The proof that the operators $C_{\cup}$ and $C_{\cap}$ defined in the second example of section 3 of the parent entry are consequence operators is a relatively straightforward matter of checking that they satisfy the defining properties given there. For convenience, those definitions are reproduced here.

###### Definition 1.

Given a set $L$ and two elements, $X$ and $Y$, of this set, the function $C_{\cap}(X,Y)\colon\mathcal{P}(L)\to\mathcal{P}(L)$ is defined as follows:

$C_{\cap}(X,Y)(Z)=\begin{cases}X\cup Z&Y\cap Z\not=\emptyset\\ Z&Y\cap Z=\emptyset\end{cases}$ |

###### Theorem 1.

For every choice of two elements, $X$ and $Y$, of a given set $L$, the function $C_{\cap}(X,Y)$ is a consequence operator.

###### Proof.

*Property 1:*
Since $Z$ is a subset of itself and of $X\cup Z$, it follows that
$Z\subseteq C_{\cap}(X,Y)(Z)$ in either case.

*Property 2:*
We consider two cases. If $Y\cap Z=\emptyset$, then $C_{\cap}(X,Y)(Z)=Z$, so

$C_{\cap}(X,Y)(C_{\cap}(X,Y)(Z))=C_{\cap}(X,Y)(Z).$ |

If $Y\cap Z\not=\emptyset$, then

$\displaystyle Y\cap C_{\cap}(X,Y)(Z)$ | $\displaystyle=$ | $\displaystyle Y\cap(X\cup Z)$ | ||

$\displaystyle=$ | $\displaystyle(Y\cap X)\cup(Y\cap Z).$ |

Again, since $Y\cap Z\not=\emptyset$, we also have $(Y\cap X)\cup(Y\cap Z)\not=\emptyset$, so

$\displaystyle C_{\cap}(X,Y)(C_{\cap}(X,Y)(Z))$ | $\displaystyle=$ | $\displaystyle X\cup C_{\cap}(X,Y)(Z)$ | ||

$\displaystyle=$ | $\displaystyle X\cup(X\cup Z)$ | |||

$\displaystyle=$ | $\displaystyle X\cup Z$ | |||

$\displaystyle=$ | $\displaystyle C_{\cap}(X,Y)(Z)$ |

So, in both cases, we find that

$C_{\cap}(X,Y)(C_{\cap}(X,Y)(Z))=C_{\cap}(X,Y)(Z).$ |

*Property 3:*
Suppose that $Z$ and $W$ are subsets of $L$ and that $Z$ is a subset
of $W$. Then there are three possibilities:

1. $Y\cap Z=\emptyset$ and $Y\cap W=\emptyset$

In this case, we have $C_{\cap}(X,Y)(Z)=Z$ and $C_{\cap}(X,Y)(W)=W$, so $C_{\cap}(X,Y)(Z)\subseteq C_{\cap}(X,Y)(W)$.
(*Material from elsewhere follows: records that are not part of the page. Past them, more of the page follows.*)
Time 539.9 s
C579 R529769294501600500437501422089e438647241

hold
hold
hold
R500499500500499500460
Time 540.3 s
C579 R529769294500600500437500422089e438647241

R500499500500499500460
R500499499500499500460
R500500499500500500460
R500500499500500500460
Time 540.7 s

2. $Y\cap Z=\emptyset$ but $Y\cap W\not=\emptyset$

In this case, $C_{\cap}(X,Y)(Z)=Z$ and $C_{\cap}(X,Y)(W)=X\cup W$. Since $Z\subseteq W$ implies $Z\subseteq X\cup W$, we have $C_{\cap}(X,Y)(Z)\subseteq C_{\cap}(X,Y)(W)$.
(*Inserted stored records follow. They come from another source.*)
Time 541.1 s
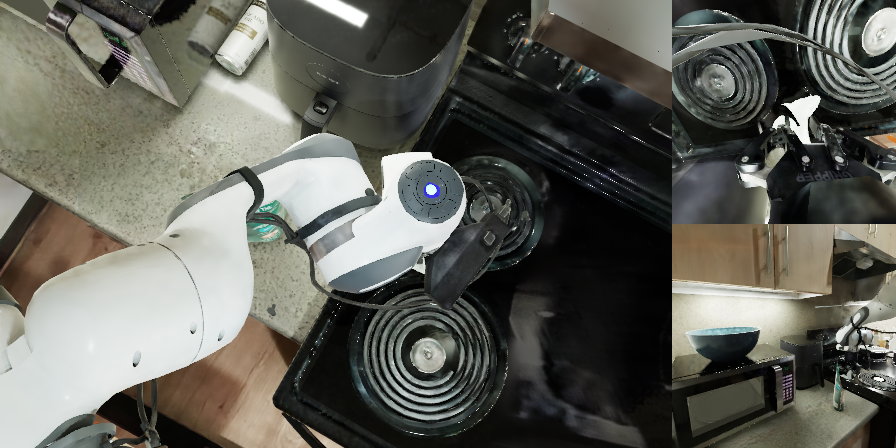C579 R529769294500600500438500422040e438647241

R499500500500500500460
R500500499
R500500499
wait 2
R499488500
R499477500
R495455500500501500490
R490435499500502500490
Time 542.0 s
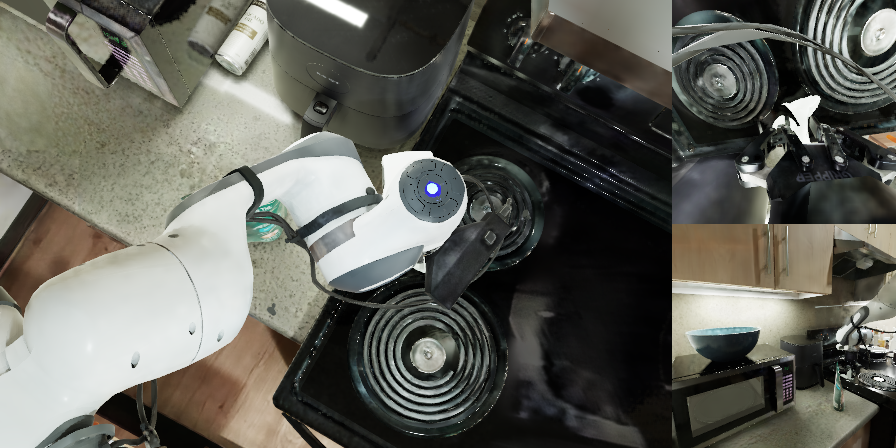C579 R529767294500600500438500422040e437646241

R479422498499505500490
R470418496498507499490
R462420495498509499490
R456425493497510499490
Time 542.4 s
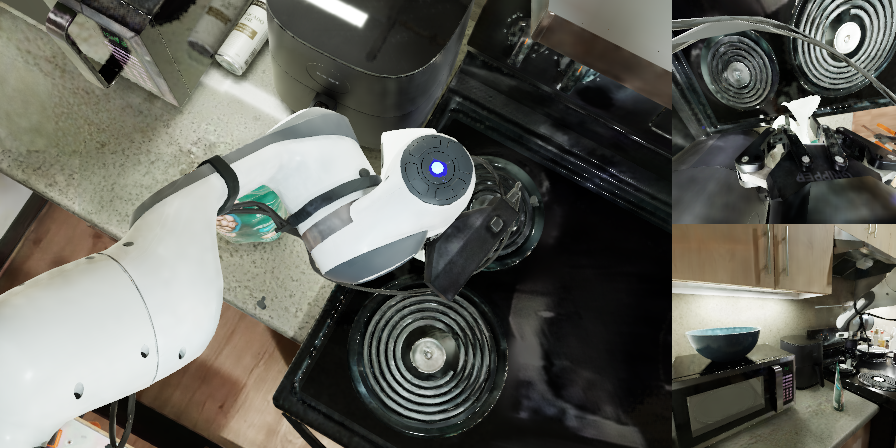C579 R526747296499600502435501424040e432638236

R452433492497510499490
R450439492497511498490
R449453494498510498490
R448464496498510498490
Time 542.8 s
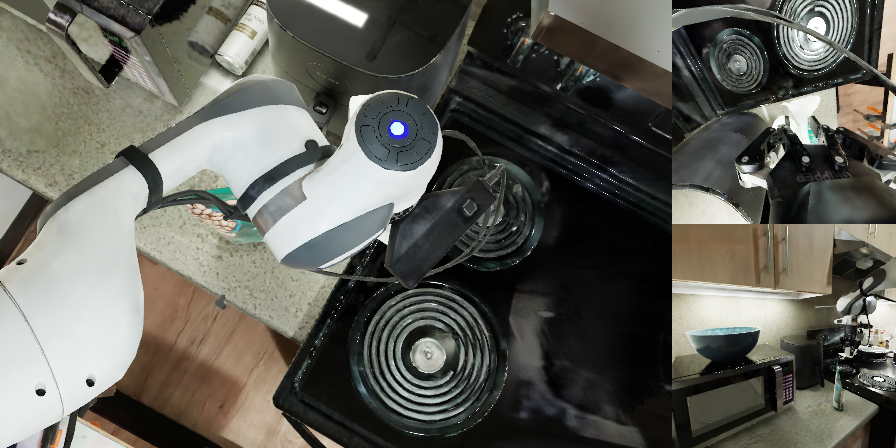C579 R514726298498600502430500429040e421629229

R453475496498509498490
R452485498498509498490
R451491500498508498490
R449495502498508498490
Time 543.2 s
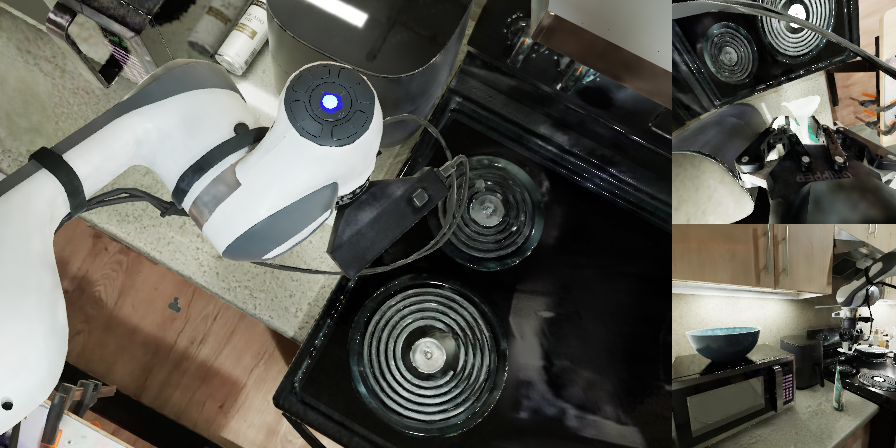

3. $Y\cap Z\not=\emptyset$ and $Y\cap W\not=\emptyset$

In this case, $C_{\cap}(X,Y)(Z)=X\cup Z$ and $C_{\cap}(X,Y)(W)=X\cup W$. Since $Z\subseteq W$ implies $X\cup Z\subseteq X\cup W$, we have $C_{\cap}(X,Y)(Z)\subseteq C_{\cap}(X,Y)(W)$.

∎

###### Definition 2.

Given a set $L$ and two elements, $X$ and $Y$, of this set, the function $C_{\cup}(X,Y)\colon\mathcal{P}(L)\to\mathcal{P}(L)$ is defined as follows:

$C_{\cup}(X,Y)(Z)=\begin{cases}X\cup Z&Y\cup Z=Z\\ Z&Y\cup Z\not=Z\end{cases}$ |

###### Theorem 2.

For every choice of two elements, $X$ and $Y$, of a given set $L$, the function $C_{\cup}(X,Y)$ is a consequence operator.

###### Proof.

*Property 1:*
Since $Z$ is a subset of itself and of $X\cup Z$, it follows that
$Z\subseteq C_{\cup}(X,Y)(Z)$ in either case.

*Property 2:*
We consider two cases. If $C_{\cup}(X,Y)(Z)=Z$, then

$C_{\cup}(X,Y)(C_{\cup}(X,Y)(Z))=C_{\cup}(X,Y)(Z).$ |

If $C_{\cup}(X,Y)(Z)=X\cup Z$, then we note that, because $X\cup(X\cup Z)=X\cup Z$, we must have $C_{\cup}(X,Y)(X\cup Z)=X\cup Z$ whether or not $Y\cup(X\cup Z)=X\cup Z$, so

$C_{\cup}(X,Y)(C_{\cup}(X,Y)(Z))=C_{\cup}(X,Y)(Z).$ |

*Property 3:*
Suppose that $Z$ and $W$ are subsets of $L$ and that $Z$ is a subset
of $W$. Then there are three possibilities:

1. $Y\cup Z=Z$ and $Y\cup W=W$

In this case, we have $C_{\cup}(X,Y)(Z)=X\cup Z$ and $C_{\cup}(X,Y)(W)=X\cup W$. Since $Z\subseteq W$ implies $X\cup Z\subseteq X\cup W$, we have $C_{\cup}(X,Y)(Z)\subseteq C_{\cup}(X,Y)(W)$.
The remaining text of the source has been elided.